This data analysis uses data from U.S. National Oceanic and Atmospheric Administration’s (NOAA) storm database, collected from 1950 to November 2011.
The goal of the data analysis is to investigate the effects of severe weather events on population health and economy.
We found that the weather events that cause the most harm to population health are tornados, as they caused the most fatalities, deaths and overall casualties. The weather events that caused the most severe agricultural damages are drought. The weather events that caused the most property damages and combined monetary damages are floods.

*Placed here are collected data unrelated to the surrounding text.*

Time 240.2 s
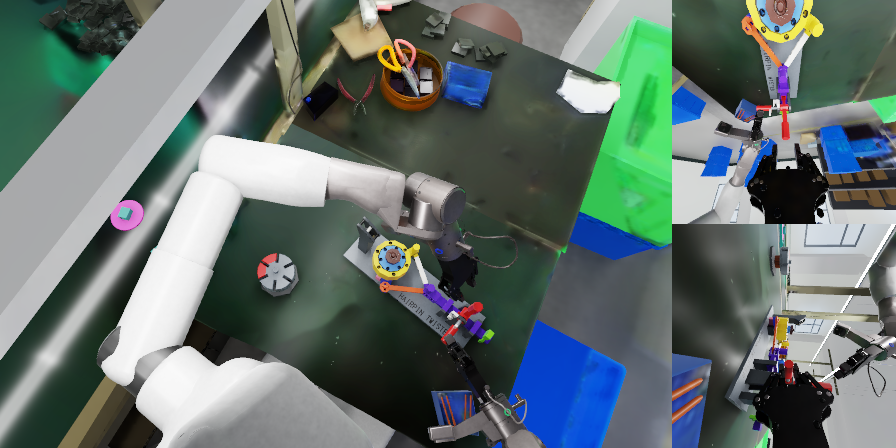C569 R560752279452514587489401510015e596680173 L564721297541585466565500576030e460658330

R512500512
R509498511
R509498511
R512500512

From the course website, we downloaded the dataset provided by U.S. National Oceanic and Atmospheric Administration’s (NOAA) storm database, and loaded the raw data into R.
file_url <- "https://d396qusza40orc.cloudfront.net/repdata%2Fdata%2FStormData.csv.bz2"
download.file(file_url, destfile="StormData.csv.bz2")
stormraw <- read.csv("StormData.csv.bz2")
After reading the raw dataset, we check the dataset dimension and column headers.
dim(stormraw)
## [1] 902297 37
names(stormraw)
## [1] "STATE__" "BGN_DATE" "BGN_TIME" "TIME_ZONE" "COUNTY"
## [6] "COUNTYNAME" "STATE" "EVTYPE" "BGN_RANGE" "BGN_AZI"
## [11] "BGN_LOCATI" "END_DATE" "END_TIME" "COUNTY_END" "COUNTYENDN"
## [16] "END_RANGE" "END_AZI" "END_LOCATI" "LENGTH" "WIDTH"
## [21] "F" "MAG" "FATALITIES" "INJURIES" "PROPDMG"
## [26] "PROPDMGEXP" "CROPDMG" "CROPDMGEXP" "WFO" "STATEOFFIC"
## [31] "ZONENAMES" "LATITUDE" "LONGITUDE" "LATITUDE_E" "LONGITUDE_"
## [36] "REMARKS" "REFNUM"
To analyze the impact of weather events on population health, we create a new variable casualties which is the sum of fatalities and injury.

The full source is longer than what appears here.